As an East African refugee who’s been in the U.S. since 1984, Meymuna Hussein-Cattan knows how difficult it can be to transition to a new country. In 2010, she founded a nonprofit organization with her mother called the Tiyya Foundation, which supports refugee, immigrant, and displaced indigenous communities. A decade later, in 2020, Hussein-Cattan opened Flavors From Afar. The restaurant features refugee chefs and their cuisine from around the globe. She’s met most of the spotlighted chefs through her work with her nonprofit, and 40% of profits from Flavors From Afar are reinvested in Tiyya Foundation programming.
7. The Musket Room
Camari Mick & Mary Attea | New York, New York
What To Know: The Musket Room’s entire leadership team is women, including two James Beard-nominated chefs.
Named one of the 50 best restaurants in the country by The New York Times in 2022, The Musket Room is no stranger to national attention. The restaurant opened in 2013 and within four months had received a Michelin star. Owner Jennifer Vitagliano restructured the ownership and management team in 2020, hiring Executive Chef Mary Attea and Executive Pastry Chef Camari Mick. The all-women leadership team played a pivotal role in helping the concept maintain their Michelin star throughout the pandemic, and both Attea and Mick were nominated as semi-finalists for the 2022 and 2023 James Beard Awards.
8. Atelier Crenn
Dominique Crenn | San Francisco, California
What To Know: Atelier Crenn is the only restaurant led by a female chef to earn three Michelin stars.
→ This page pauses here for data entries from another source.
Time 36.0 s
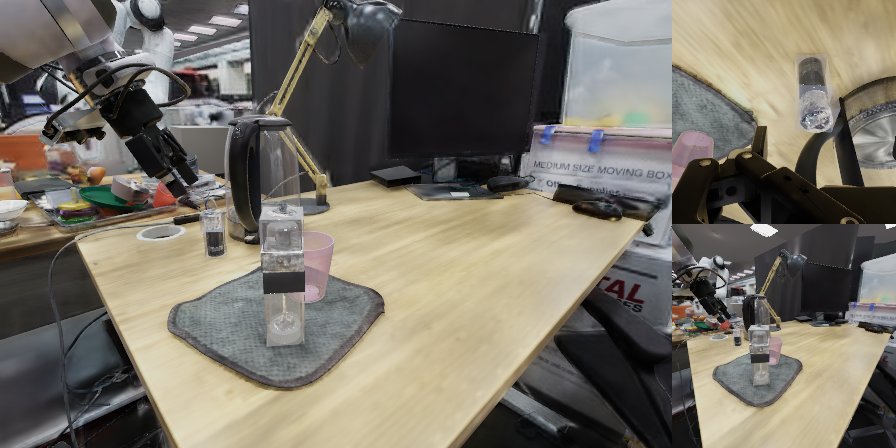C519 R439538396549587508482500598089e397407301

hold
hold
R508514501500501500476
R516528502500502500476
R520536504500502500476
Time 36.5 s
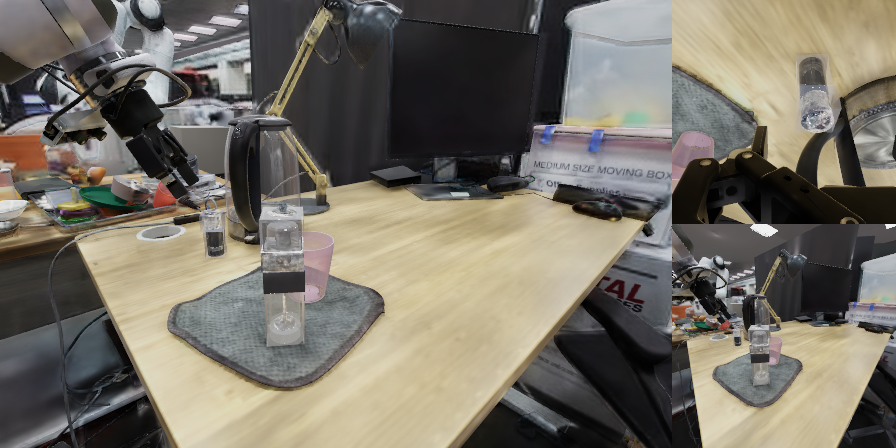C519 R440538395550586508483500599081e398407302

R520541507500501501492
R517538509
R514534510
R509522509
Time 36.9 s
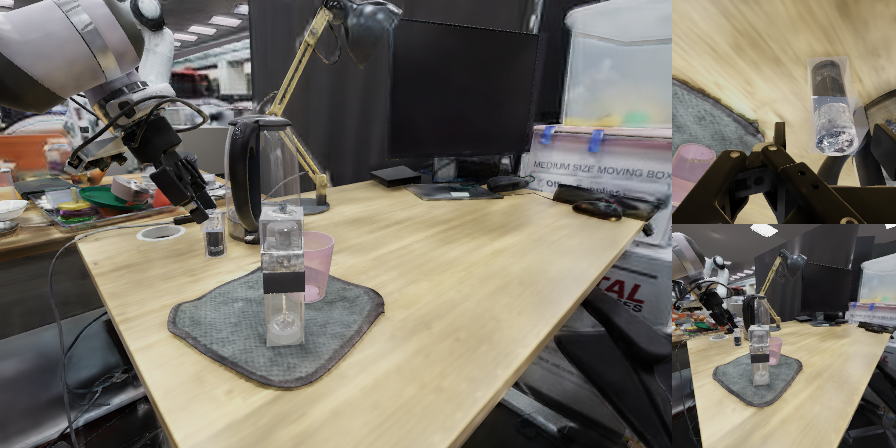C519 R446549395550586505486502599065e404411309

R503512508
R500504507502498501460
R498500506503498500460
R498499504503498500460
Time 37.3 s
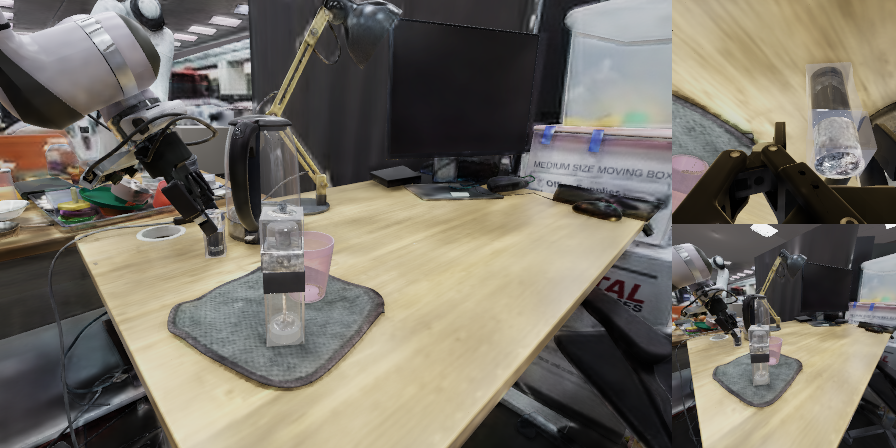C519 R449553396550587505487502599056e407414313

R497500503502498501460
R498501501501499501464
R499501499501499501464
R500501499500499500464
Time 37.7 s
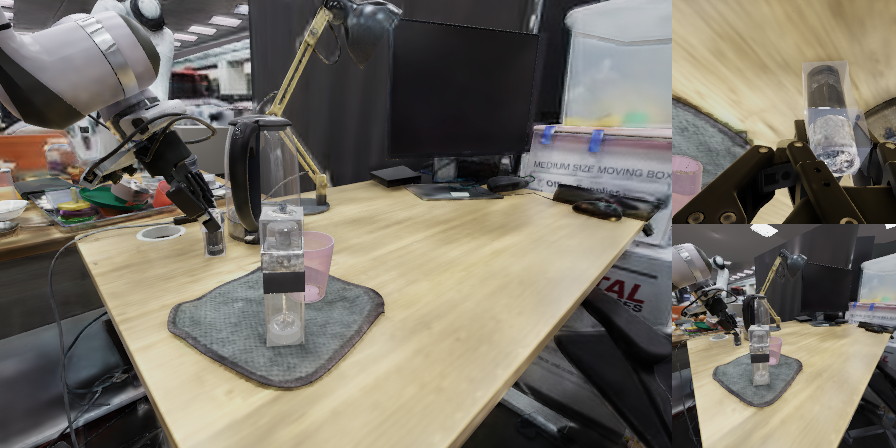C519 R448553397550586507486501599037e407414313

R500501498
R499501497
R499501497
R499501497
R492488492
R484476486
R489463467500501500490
From earning her third Michelin star (the only female chef in the United States to do so) to going meat-free on her menus in an effort to “effect real environmental change,” Dominique Crenn has always been at the forefront of innovation in the culinary industry. The ever-evolver, she’s led at Atelier Crenn for over a decade and recently redesigned the entire space. It’s a more modern look for the restaurant that’s home to a 12-course pioneering pescatarian tasting menu.
9. Parachute
Beverly Kim | Chicago, Illinois
What To Know: Chef-owner Beverly Kim launched a nonprofit to support the advancement of working mothers in the culinary industry.
Parachute’s chef-owner Beverly Kim is the mother of three kids and, since 2014, has navigated motherhood along with restaurant ownership and the challenges of those intersecting life choices. Kim has faced her fair share of hardship in these areas: like wearing her newborn in a sling to prep before service and developing mastitis during particularly long restaurant shifts because of an inability to pump.
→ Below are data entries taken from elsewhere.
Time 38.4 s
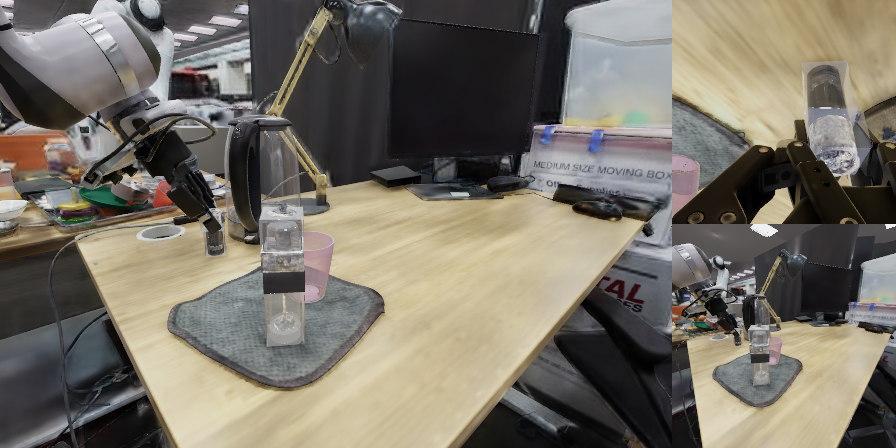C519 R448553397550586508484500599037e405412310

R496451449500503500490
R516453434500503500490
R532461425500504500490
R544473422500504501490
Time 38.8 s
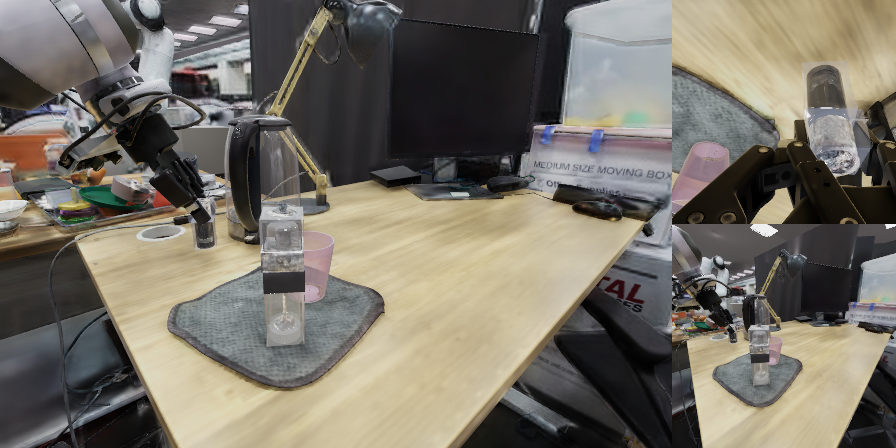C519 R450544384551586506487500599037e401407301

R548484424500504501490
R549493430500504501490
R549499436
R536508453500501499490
In 2020, Kim created The Abundance Setting, a nonprofit that provides support to mothers working in the restaurant industry. The organization’s meal relief program supplies three culinary industry mothers with three meals a week for their families for a total of three months. Mentorship opportunities are also coordinated, and the group maintains a curated list of childcare resources that include evening, weekend, and overnight availability.
10. Nightbird
Kim Alter | San Francisco, California
What To Know: Kim Alter is a leading voice in restaurant sustainability, and waste management is an integral part of how Nightbird’s tasting menu is created.
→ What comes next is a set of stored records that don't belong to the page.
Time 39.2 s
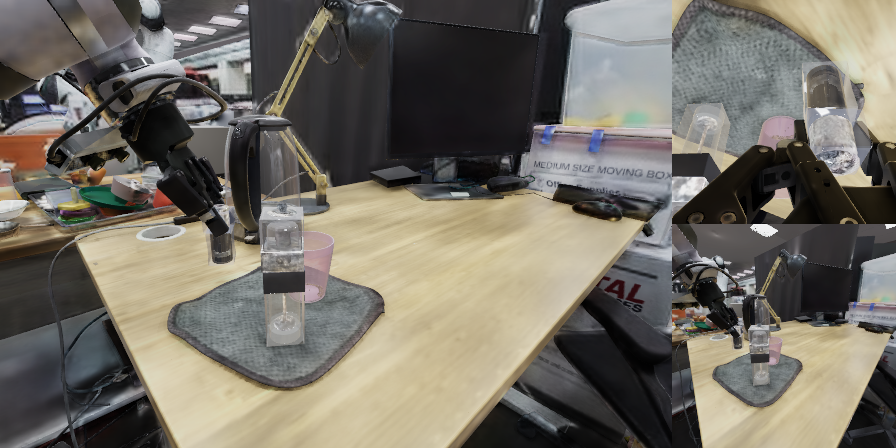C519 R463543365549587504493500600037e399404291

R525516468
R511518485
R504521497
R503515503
Chef-owner Kim Alter is known for her whole-animal butchery and cooking method at Nightbird. That technique takes shape throughout the restaurant’s ten-course tasting menu, which includes five “reflection” courses: small bites that incorporate ingredient scraps from the previous course that would have otherwise been wasted. “Sustainability should drive every restaurant I believe,” said Alter in 2019. “It saves the environment and money.”